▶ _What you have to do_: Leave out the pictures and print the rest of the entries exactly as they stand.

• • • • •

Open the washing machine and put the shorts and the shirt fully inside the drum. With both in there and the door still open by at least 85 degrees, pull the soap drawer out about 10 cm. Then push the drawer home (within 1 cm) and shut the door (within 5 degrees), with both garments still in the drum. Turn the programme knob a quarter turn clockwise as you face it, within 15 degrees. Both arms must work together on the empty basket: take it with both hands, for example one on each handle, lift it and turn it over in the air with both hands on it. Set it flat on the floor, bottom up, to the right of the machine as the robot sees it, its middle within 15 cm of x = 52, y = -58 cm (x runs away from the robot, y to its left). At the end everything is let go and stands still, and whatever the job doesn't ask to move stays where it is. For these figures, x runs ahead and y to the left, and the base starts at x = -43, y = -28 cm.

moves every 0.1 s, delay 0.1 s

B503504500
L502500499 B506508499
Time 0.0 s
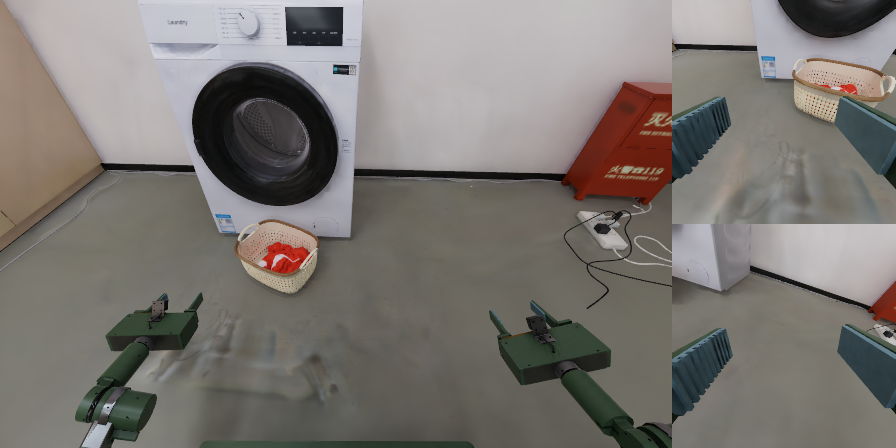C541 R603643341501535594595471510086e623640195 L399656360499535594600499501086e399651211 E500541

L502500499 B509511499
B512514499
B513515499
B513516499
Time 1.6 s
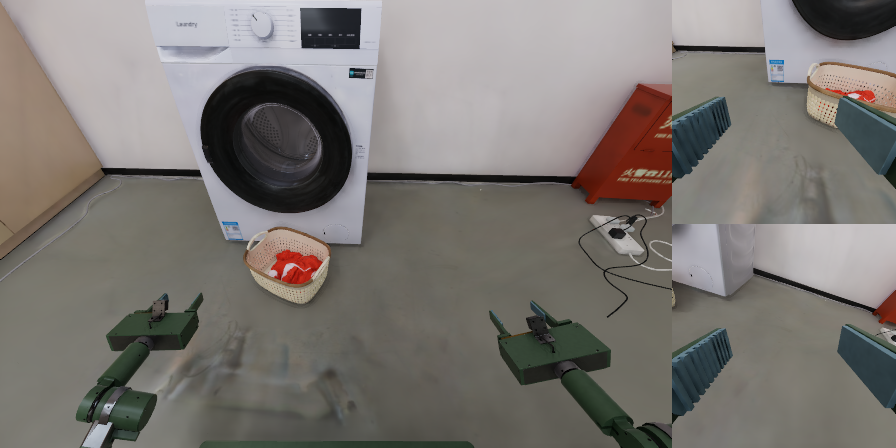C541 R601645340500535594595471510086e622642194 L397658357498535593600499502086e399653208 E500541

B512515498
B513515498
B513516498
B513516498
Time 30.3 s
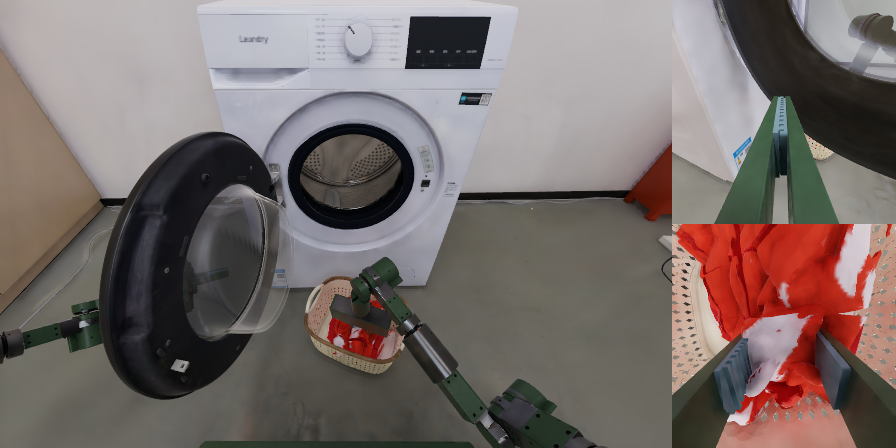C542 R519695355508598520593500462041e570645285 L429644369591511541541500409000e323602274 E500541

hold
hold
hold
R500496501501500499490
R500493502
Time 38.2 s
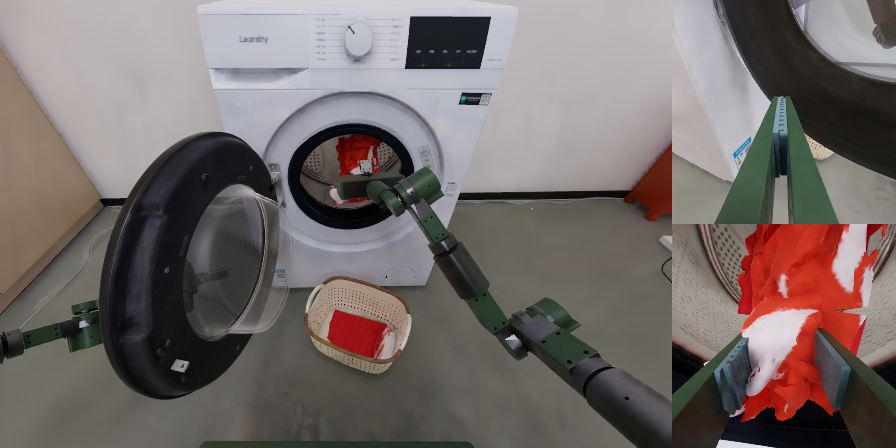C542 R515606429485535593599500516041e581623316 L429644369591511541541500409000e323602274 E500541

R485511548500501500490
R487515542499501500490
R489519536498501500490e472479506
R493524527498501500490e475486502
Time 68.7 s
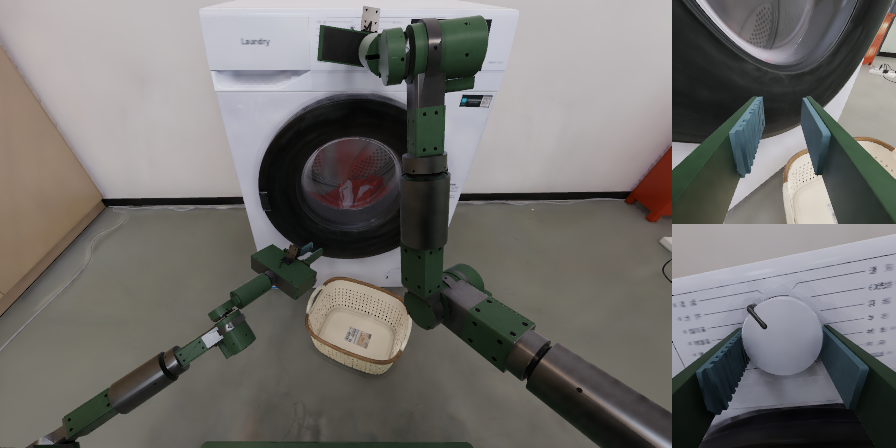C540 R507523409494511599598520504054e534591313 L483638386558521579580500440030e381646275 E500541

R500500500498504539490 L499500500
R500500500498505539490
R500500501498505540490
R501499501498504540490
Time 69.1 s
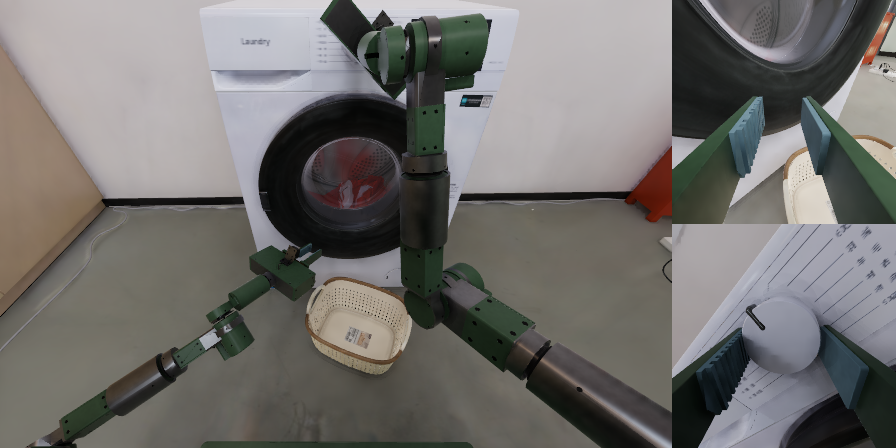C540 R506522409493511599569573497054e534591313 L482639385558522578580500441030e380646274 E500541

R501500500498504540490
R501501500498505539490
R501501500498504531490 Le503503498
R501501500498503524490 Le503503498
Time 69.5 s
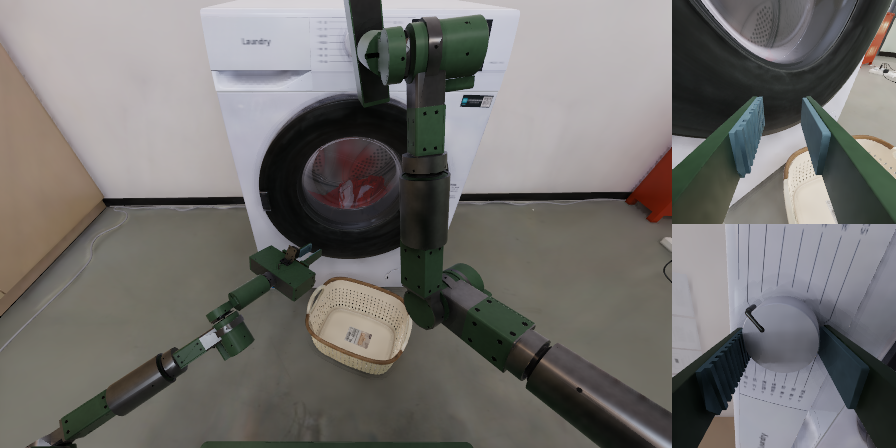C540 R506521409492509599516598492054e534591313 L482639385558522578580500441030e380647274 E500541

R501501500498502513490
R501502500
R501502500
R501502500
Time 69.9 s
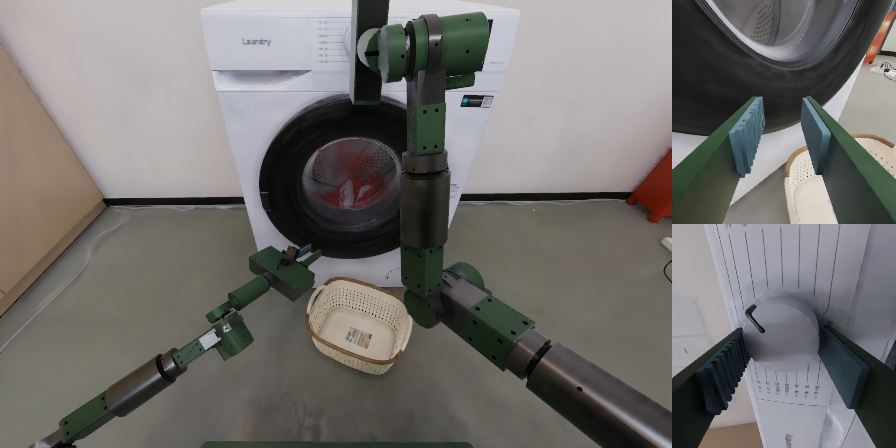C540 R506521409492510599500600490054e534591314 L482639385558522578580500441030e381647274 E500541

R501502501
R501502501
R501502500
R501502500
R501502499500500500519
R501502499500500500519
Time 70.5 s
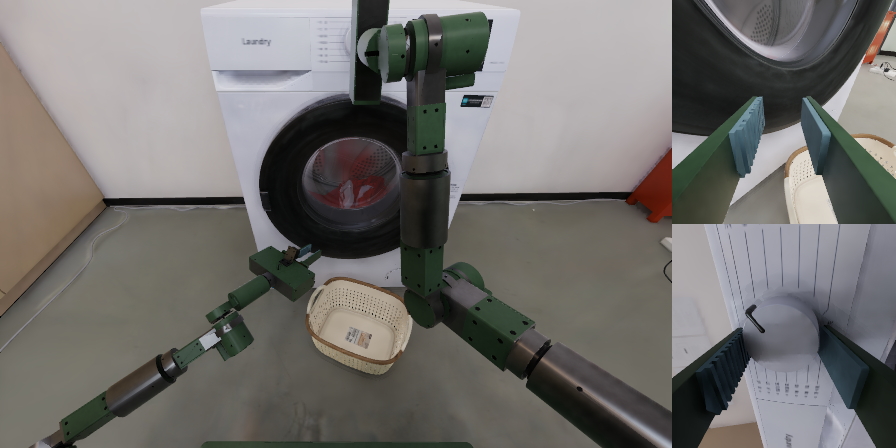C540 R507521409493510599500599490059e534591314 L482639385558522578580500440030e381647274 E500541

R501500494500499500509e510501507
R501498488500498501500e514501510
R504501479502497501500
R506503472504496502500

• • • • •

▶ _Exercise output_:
Open the washing machine and put the shorts and the shirt fully inside the drum. With both in there and the door still open by at least 85 degrees, pull the soap drawer out about 10 cm. Then push the drawer home (within 1 cm) and shut the door (within 5 degrees), with both garments still in the drum. Turn the programme knob a quarter turn clockwise as you face it, within 15 degrees. Both arms must work together on the empty basket: take it with both hands, for example one on each handle, lift it and turn it over in the air with both hands on it. Set it flat on the floor, bottom up, to the right of the machine as the robot sees it, its middle within 15 cm of x = 52, y = -58 cm (x runs away from the robot, y to its left). At the end everything is let go and stands still, and whatever the job doesn't ask to move stays where it is. For these figures, x runs ahead and y to the left, and the base starts at x = -43, y = -28 cm.

moves every 0.1 s, delay 0.1 s

B503504500
L502500499 B506508499
Time 0.0 s
C541 R603643341501535594595471510086e623640195 L399656360499535594600499501086e399651211 E500541

L502500499 B509511499
B512514499
B513515499
B513516499
Time 1.6 s
C541 R601645340500535594595471510086e622642194 L397658357498535593600499502086e399653208 E500541

B512515498
B513515498
B513516498
B513516498
Time 30.3 s
C542 R519695355508598520593500462041e570645285 L429644369591511541541500409000e323602274 E500541

hold
hold
hold
R500496501501500499490
R500493502
Time 38.2 s
C542 R515606429485535593599500516041e581623316 L429644369591511541541500409000e323602274 E500541

R485511548500501500490
R487515542499501500490
R489519536498501500490e472479506
R493524527498501500490e475486502
Time 68.7 s
C540 R507523409494511599598520504054e534591313 L483638386558521579580500440030e381646275 E500541

R500500500498504539490 L499500500
R500500500498505539490
R500500501498505540490
R501499501498504540490
Time 69.1 s
C540 R506522409493511599569573497054e534591313 L482639385558522578580500441030e380646274 E500541

R501500500498504540490
R501501500498505539490
R501501500498504531490 Le503503498
R501501500498503524490 Le503503498
Time 69.5 s
C540 R506521409492509599516598492054e534591313 L482639385558522578580500441030e380647274 E500541

R501501500498502513490
R501502500
R501502500
R501502500
Time 69.9 s
C540 R506521409492510599500600490054e534591314 L482639385558522578580500441030e381647274 E500541

R501502501
R501502501
R501502500
R501502500
R501502499500500500519
R501502499500500500519
Time 70.5 s
C540 R507521409493510599500599490059e534591314 L482639385558522578580500440030e381647274 E500541

R501500494500499500509e510501507
R501498488500498501500e514501510
R504501479502497501500
R506503472504496502500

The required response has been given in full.